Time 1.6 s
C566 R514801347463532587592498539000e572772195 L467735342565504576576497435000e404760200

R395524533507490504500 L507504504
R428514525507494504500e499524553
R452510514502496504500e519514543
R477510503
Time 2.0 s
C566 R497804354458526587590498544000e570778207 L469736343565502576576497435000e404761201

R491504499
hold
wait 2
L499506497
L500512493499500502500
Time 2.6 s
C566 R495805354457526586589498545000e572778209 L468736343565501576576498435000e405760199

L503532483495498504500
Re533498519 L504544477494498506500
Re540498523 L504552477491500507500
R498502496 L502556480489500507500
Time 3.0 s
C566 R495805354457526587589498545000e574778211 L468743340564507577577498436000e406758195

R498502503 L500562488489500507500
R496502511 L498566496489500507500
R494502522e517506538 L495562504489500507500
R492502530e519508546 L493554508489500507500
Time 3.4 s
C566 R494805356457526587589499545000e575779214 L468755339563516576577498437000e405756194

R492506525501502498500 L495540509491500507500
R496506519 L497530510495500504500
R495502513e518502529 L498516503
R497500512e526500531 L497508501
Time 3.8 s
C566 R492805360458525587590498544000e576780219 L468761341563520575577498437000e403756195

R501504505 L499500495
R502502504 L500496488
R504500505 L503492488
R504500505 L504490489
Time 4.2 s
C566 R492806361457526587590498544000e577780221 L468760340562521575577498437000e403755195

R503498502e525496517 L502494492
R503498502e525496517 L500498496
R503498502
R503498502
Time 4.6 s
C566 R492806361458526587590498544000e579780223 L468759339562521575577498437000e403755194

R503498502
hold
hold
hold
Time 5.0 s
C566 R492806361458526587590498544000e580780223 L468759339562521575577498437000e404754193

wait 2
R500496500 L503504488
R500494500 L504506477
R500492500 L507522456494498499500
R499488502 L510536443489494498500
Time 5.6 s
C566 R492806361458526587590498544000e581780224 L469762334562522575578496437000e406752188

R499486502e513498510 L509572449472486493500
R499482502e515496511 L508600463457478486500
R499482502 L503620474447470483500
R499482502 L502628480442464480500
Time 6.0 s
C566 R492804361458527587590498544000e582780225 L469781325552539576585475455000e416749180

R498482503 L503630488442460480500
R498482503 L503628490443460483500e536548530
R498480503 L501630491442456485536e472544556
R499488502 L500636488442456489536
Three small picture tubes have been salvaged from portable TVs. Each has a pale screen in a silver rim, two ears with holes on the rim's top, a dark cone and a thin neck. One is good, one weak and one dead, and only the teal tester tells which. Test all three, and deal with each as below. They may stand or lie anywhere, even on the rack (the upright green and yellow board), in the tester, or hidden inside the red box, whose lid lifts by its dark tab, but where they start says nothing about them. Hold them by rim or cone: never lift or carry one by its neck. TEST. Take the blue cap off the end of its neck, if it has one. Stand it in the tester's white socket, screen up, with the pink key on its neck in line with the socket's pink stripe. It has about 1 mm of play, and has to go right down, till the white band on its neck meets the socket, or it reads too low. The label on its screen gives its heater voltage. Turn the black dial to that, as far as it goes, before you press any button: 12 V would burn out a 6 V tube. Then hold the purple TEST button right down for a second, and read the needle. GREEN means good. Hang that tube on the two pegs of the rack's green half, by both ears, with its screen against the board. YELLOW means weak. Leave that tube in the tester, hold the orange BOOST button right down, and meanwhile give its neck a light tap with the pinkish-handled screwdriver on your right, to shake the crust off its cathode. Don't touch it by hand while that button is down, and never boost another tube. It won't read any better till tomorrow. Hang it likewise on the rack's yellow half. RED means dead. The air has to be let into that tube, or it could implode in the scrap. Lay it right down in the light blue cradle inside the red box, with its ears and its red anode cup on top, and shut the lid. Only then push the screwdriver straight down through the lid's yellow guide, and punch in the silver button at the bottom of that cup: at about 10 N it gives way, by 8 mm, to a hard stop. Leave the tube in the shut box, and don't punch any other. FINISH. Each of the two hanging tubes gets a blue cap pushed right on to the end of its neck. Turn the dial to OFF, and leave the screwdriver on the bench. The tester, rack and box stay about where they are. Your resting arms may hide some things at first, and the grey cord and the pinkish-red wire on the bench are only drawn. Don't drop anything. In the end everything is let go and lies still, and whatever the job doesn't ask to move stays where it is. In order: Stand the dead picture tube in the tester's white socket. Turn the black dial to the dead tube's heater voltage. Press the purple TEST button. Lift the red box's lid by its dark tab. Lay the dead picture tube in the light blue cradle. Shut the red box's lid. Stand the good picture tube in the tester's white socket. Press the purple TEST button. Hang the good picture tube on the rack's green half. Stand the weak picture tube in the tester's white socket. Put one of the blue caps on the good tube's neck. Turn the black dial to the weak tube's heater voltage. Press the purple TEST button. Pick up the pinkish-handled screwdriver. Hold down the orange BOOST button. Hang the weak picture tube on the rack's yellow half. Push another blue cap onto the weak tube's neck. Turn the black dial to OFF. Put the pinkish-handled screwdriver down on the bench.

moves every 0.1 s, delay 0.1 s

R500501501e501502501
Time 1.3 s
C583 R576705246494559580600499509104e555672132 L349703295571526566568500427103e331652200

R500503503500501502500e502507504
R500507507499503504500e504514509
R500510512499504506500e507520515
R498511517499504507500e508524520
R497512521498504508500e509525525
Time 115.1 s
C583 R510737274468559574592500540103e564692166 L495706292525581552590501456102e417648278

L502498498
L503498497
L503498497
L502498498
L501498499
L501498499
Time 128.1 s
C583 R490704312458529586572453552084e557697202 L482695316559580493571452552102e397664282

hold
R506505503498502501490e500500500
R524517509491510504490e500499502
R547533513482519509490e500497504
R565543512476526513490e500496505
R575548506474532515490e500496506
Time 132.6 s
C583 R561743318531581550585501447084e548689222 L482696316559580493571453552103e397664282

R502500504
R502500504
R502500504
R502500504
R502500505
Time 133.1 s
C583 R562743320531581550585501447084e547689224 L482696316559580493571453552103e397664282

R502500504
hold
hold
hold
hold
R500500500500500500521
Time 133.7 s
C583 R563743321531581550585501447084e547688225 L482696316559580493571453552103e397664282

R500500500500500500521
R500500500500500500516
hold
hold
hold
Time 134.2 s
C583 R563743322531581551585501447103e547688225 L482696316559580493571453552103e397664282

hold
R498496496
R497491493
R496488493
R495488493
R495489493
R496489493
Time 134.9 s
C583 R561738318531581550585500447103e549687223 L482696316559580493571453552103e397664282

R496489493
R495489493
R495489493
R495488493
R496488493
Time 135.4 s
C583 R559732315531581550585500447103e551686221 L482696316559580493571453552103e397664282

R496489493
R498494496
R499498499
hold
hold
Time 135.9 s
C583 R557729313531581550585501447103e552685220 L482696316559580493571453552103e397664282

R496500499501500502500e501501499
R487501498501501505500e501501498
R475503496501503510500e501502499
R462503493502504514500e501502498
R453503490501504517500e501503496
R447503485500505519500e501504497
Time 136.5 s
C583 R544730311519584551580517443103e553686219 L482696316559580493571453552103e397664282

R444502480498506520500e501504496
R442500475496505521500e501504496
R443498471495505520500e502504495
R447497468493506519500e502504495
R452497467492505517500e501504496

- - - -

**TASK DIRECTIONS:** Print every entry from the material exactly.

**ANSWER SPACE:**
Time 1.6 s
C566 R514801347463532587592498539000e572772195 L467735342565504576576497435000e404760200

R395524533507490504500 L507504504
R428514525507494504500e499524553
R452510514502496504500e519514543
R477510503
Time 2.0 s
C566 R497804354458526587590498544000e570778207 L469736343565502576576497435000e404761201

R491504499
hold
wait 2
L499506497
L500512493499500502500
Time 2.6 s
C566 R495805354457526586589498545000e572778209 L468736343565501576576498435000e405760199

L503532483495498504500
Re533498519 L504544477494498506500
Re540498523 L504552477491500507500
R498502496 L502556480489500507500
Time 3.0 s
C566 R495805354457526587589498545000e574778211 L468743340564507577577498436000e406758195

R498502503 L500562488489500507500
R496502511 L498566496489500507500
R494502522e517506538 L495562504489500507500
R492502530e519508546 L493554508489500507500
Time 3.4 s
C566 R494805356457526587589499545000e575779214 L468755339563516576577498437000e405756194

R492506525501502498500 L495540509491500507500
R496506519 L497530510495500504500
R495502513e518502529 L498516503
R497500512e526500531 L497508501
Time 3.8 s
C566 R492805360458525587590498544000e576780219 L468761341563520575577498437000e403756195

R501504505 L499500495
R502502504 L500496488
R504500505 L503492488
R504500505 L504490489
Time 4.2 s
C566 R492806361457526587590498544000e577780221 L468760340562521575577498437000e403755195

R503498502e525496517 L502494492
R503498502e525496517 L500498496
R503498502
R503498502
Time 4.6 s
C566 R492806361458526587590498544000e579780223 L468759339562521575577498437000e403755194

R503498502
hold
hold
hold
Time 5.0 s
C566 R492806361458526587590498544000e580780223 L468759339562521575577498437000e404754193

wait 2
R500496500 L503504488
R500494500 L504506477
R500492500 L507522456494498499500
R499488502 L510536443489494498500
Time 5.6 s
C566 R492806361458526587590498544000e581780224 L469762334562522575578496437000e406752188

R499486502e513498510 L509572449472486493500
R499482502e515496511 L508600463457478486500
R499482502 L503620474447470483500
R499482502 L502628480442464480500
Time 6.0 s
C566 R492804361458527587590498544000e582780225 L469781325552539576585475455000e416749180

R498482503 L503630488442460480500
R498482503 L503628490443460483500e536548530
R498480503 L501630491442456485536e472544556
R499488502 L500636488442456489536
Three small picture tubes have been salvaged from portable TVs. Each has a pale screen in a silver rim, two ears with holes on the rim's top, a dark cone and a thin neck. One is good, one weak and one dead, and only the teal tester tells which. Test all three, and deal with each as below. They may stand or lie anywhere, even on the rack (the upright green and yellow board), in the tester, or hidden inside the red box, whose lid lifts by its dark tab, but where they start says nothing about them. Hold them by rim or cone: never lift or carry one by its neck. TEST. Take the blue cap off the end of its neck, if it has one. Stand it in the tester's white socket, screen up, with the pink key on its neck in line with the socket's pink stripe. It has about 1 mm of play, and has to go right down, till the white band on its neck meets the socket, or it reads too low. The label on its screen gives its heater voltage. Turn the black dial to that, as far as it goes, before you press any button: 12 V would burn out a 6 V tube. Then hold the purple TEST button right down for a second, and read the needle. GREEN means good. Hang that tube on the two pegs of the rack's green half, by both ears, with its screen against the board. YELLOW means weak. Leave that tube in the tester, hold the orange BOOST button right down, and meanwhile give its neck a light tap with the pinkish-handled screwdriver on your right, to shake the crust off its cathode. Don't touch it by hand while that button is down, and never boost another tube. It won't read any better till tomorrow. Hang it likewise on the rack's yellow half. RED means dead. The air has to be let into that tube, or it could implode in the scrap. Lay it right down in the light blue cradle inside the red box, with its ears and its red anode cup on top, and shut the lid. Only then push the screwdriver straight down through the lid's yellow guide, and punch in the silver button at the bottom of that cup: at about 10 N it gives way, by 8 mm, to a hard stop. Leave the tube in the shut box, and don't punch any other. FINISH. Each of the two hanging tubes gets a blue cap pushed right on to the end of its neck. Turn the dial to OFF, and leave the screwdriver on the bench. The tester, rack and box stay about where they are. Your resting arms may hide some things at first, and the grey cord and the pinkish-red wire on the bench are only drawn. Don't drop anything. In the end everything is let go and lies still, and whatever the job doesn't ask to move stays where it is. In order: Stand the dead picture tube in the tester's white socket. Turn the black dial to the dead tube's heater voltage. Press the purple TEST button. Lift the red box's lid by its dark tab. Lay the dead picture tube in the light blue cradle. Shut the red box's lid. Stand the good picture tube in the tester's white socket. Press the purple TEST button. Hang the good picture tube on the rack's green half. Stand the weak picture tube in the tester's white socket. Put one of the blue caps on the good tube's neck. Turn the black dial to the weak tube's heater voltage. Press the purple TEST button. Pick up the pinkish-handled screwdriver. Hold down the orange BOOST button. Hang the weak picture tube on the rack's yellow half. Push another blue cap onto the weak tube's neck. Turn the black dial to OFF. Put the pinkish-handled screwdriver down on the bench.

moves every 0.1 s, delay 0.1 s

R500501501e501502501
Time 1.3 s
C583 R576705246494559580600499509104e555672132 L349703295571526566568500427103e331652200

R500503503500501502500e502507504
R500507507499503504500e504514509
R500510512499504506500e507520515
R498511517499504507500e508524520
R497512521498504508500e509525525
Time 115.1 s
C583 R510737274468559574592500540103e564692166 L495706292525581552590501456102e417648278

L502498498
L503498497
L503498497
L502498498
L501498499
L501498499
Time 128.1 s
C583 R490704312458529586572453552084e557697202 L482695316559580493571452552102e397664282

hold
R506505503498502501490e500500500
R524517509491510504490e500499502
R547533513482519509490e500497504
R565543512476526513490e500496505
R575548506474532515490e500496506
Time 132.6 s
C583 R561743318531581550585501447084e548689222 L482696316559580493571453552103e397664282

R502500504
R502500504
R502500504
R502500504
R502500505
Time 133.1 s
C583 R562743320531581550585501447084e547689224 L482696316559580493571453552103e397664282

R502500504
hold
hold
hold
hold
R500500500500500500521
Time 133.7 s
C583 R563743321531581550585501447084e547688225 L482696316559580493571453552103e397664282

R500500500500500500521
R500500500500500500516
hold
hold
hold
Time 134.2 s
C583 R563743322531581551585501447103e547688225 L482696316559580493571453552103e397664282

hold
R498496496
R497491493
R496488493
R495488493
R495489493
R496489493
Time 134.9 s
C583 R561738318531581550585500447103e549687223 L482696316559580493571453552103e397664282

R496489493
R495489493
R495489493
R495488493
R496488493
Time 135.4 s
C583 R559732315531581550585500447103e551686221 L482696316559580493571453552103e397664282

R496489493
R498494496
R499498499
hold
hold
Time 135.9 s
C583 R557729313531581550585501447103e552685220 L482696316559580493571453552103e397664282

R496500499501500502500e501501499
R487501498501501505500e501501498
R475503496501503510500e501502499
R462503493502504514500e501502498
R453503490501504517500e501503496
R447503485500505519500e501504497
Time 136.5 s
C583 R544730311519584551580517443103e553686219 L482696316559580493571453552103e397664282

R444502480498506520500e501504496
R442500475496505521500e501504496
R443498471495505520500e502504495
R447497468493506519500e502504495
R452497467492505517500e501504496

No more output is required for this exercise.